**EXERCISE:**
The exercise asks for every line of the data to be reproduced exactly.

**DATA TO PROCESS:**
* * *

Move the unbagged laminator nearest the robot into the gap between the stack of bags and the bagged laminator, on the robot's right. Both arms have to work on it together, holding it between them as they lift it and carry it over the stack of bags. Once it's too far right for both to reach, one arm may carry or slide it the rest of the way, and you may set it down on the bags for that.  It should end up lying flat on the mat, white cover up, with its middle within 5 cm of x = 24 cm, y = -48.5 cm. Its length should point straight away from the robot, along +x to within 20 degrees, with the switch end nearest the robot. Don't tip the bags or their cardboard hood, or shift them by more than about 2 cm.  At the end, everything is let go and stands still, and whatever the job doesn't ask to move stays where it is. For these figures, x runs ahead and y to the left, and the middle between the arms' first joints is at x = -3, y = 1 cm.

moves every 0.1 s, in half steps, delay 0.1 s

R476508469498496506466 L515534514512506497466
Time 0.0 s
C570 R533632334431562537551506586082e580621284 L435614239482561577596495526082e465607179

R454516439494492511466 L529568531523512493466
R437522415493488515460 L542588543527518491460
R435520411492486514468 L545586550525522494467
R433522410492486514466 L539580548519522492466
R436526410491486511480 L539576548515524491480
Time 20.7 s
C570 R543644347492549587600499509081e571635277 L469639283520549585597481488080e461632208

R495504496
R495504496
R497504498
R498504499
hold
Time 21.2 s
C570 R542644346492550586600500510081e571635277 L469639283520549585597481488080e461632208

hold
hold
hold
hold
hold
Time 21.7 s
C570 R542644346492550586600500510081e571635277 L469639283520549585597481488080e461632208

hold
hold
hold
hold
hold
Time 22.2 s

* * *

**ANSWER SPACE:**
Move the unbagged laminator nearest the robot into the gap between the stack of bags and the bagged laminator, on the robot's right. Both arms have to work on it together, holding it between them as they lift it and carry it over the stack of bags. Once it's too far right for both to reach, one arm may carry or slide it the rest of the way, and you may set it down on the bags for that.  It should end up lying flat on the mat, white cover up, with its middle within 5 cm of x = 24 cm, y = -48.5 cm. Its length should point straight away from the robot, along +x to within 20 degrees, with the switch end nearest the robot. Don't tip the bags or their cardboard hood, or shift them by more than about 2 cm.  At the end, everything is let go and stands still, and whatever the job doesn't ask to move stays where it is. For these figures, x runs ahead and y to the left, and the middle between the arms' first joints is at x = -3, y = 1 cm.

moves every 0.1 s, in half steps, delay 0.1 s

R476508469498496506466 L515534514512506497466
Time 0.0 s
C570 R533632334431562537551506586082e580621284 L435614239482561577596495526082e465607179

R454516439494492511466 L529568531523512493466
R437522415493488515460 L542588543527518491460
R435520411492486514468 L545586550525522494467
R433522410492486514466 L539580548519522492466
R436526410491486511480 L539576548515524491480
Time 20.7 s
C570 R543644347492549587600499509081e571635277 L469639283520549585597481488080e461632208

R495504496
R495504496
R497504498
R498504499
hold
Time 21.2 s
C570 R542644346492550586600500510081e571635277 L469639283520549585597481488080e461632208

hold
hold
hold
hold
hold
Time 21.7 s
C570 R542644346492550586600500510081e571635277 L469639283520549585597481488080e461632208

hold
hold
hold
hold
hold
Time 22.2 s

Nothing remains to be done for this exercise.